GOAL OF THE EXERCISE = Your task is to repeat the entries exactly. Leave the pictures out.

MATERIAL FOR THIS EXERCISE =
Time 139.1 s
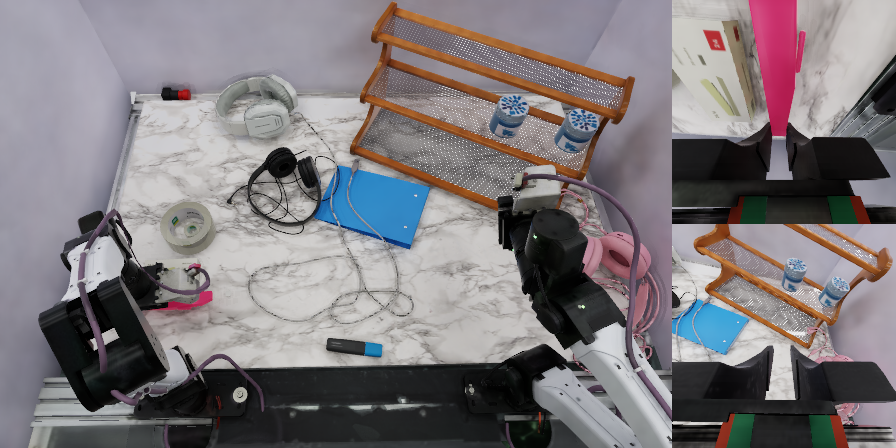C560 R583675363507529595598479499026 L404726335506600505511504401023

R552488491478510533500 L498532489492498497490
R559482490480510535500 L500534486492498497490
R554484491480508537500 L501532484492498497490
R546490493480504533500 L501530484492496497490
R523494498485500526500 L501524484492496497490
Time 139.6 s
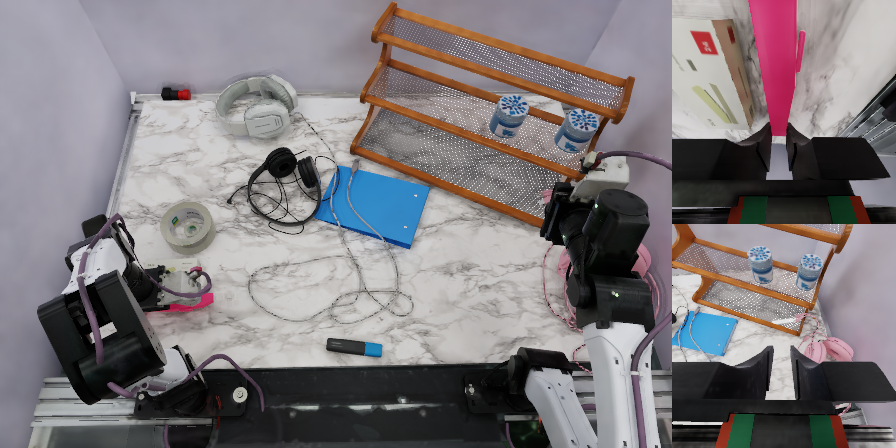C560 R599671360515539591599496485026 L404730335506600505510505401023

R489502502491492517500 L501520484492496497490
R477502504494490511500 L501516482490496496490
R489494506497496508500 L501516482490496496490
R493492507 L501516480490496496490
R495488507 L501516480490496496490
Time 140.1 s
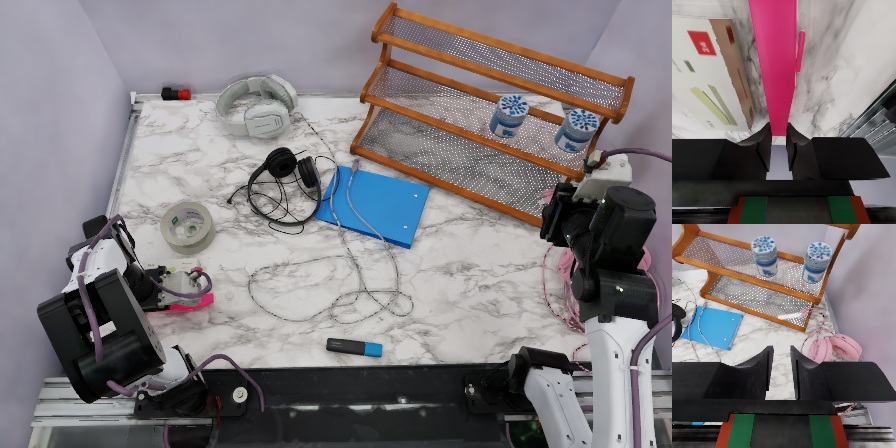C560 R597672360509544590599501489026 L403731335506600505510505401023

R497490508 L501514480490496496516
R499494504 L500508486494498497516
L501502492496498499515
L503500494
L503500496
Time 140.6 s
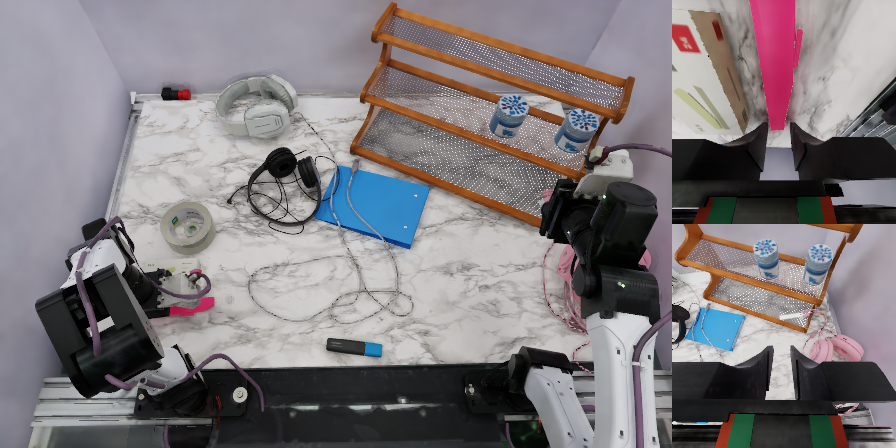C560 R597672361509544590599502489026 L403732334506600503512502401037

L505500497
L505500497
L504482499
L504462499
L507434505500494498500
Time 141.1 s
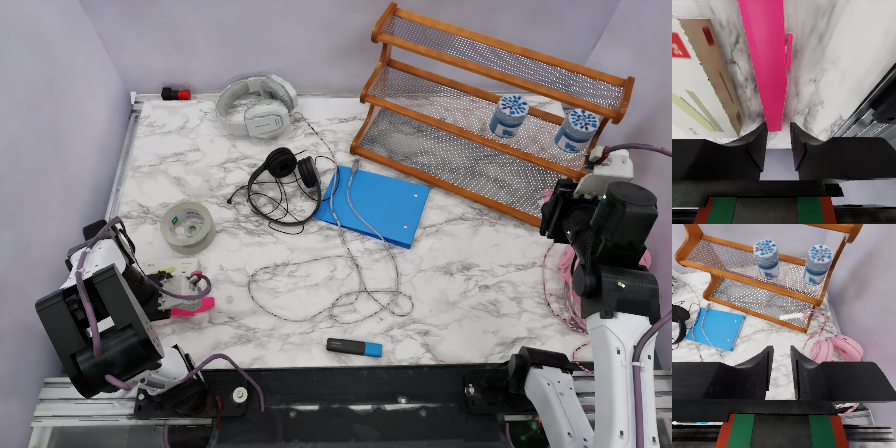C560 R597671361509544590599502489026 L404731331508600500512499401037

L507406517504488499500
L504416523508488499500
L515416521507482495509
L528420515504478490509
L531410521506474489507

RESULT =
Time 139.1 s
C560 R583675363507529595598479499026 L404726335506600505511504401023

R552488491478510533500 L498532489492498497490
R559482490480510535500 L500534486492498497490
R554484491480508537500 L501532484492498497490
R546490493480504533500 L501530484492496497490
R523494498485500526500 L501524484492496497490
Time 139.6 s
C560 R599671360515539591599496485026 L404730335506600505510505401023

R489502502491492517500 L501520484492496497490
R477502504494490511500 L501516482490496496490
R489494506497496508500 L501516482490496496490
R493492507 L501516480490496496490
R495488507 L501516480490496496490
Time 140.1 s
C560 R597672360509544590599501489026 L403731335506600505510505401023

R497490508 L501514480490496496516
R499494504 L500508486494498497516
L501502492496498499515
L503500494
L503500496
Time 140.6 s
C560 R597672361509544590599502489026 L403732334506600503512502401037

L505500497
L505500497
L504482499
L504462499
L507434505500494498500
Time 141.1 s
C560 R597671361509544590599502489026 L404731331508600500512499401037

L507406517504488499500
L504416523508488499500
L515416521507482495509
L528420515504478490509
L531410521506474489507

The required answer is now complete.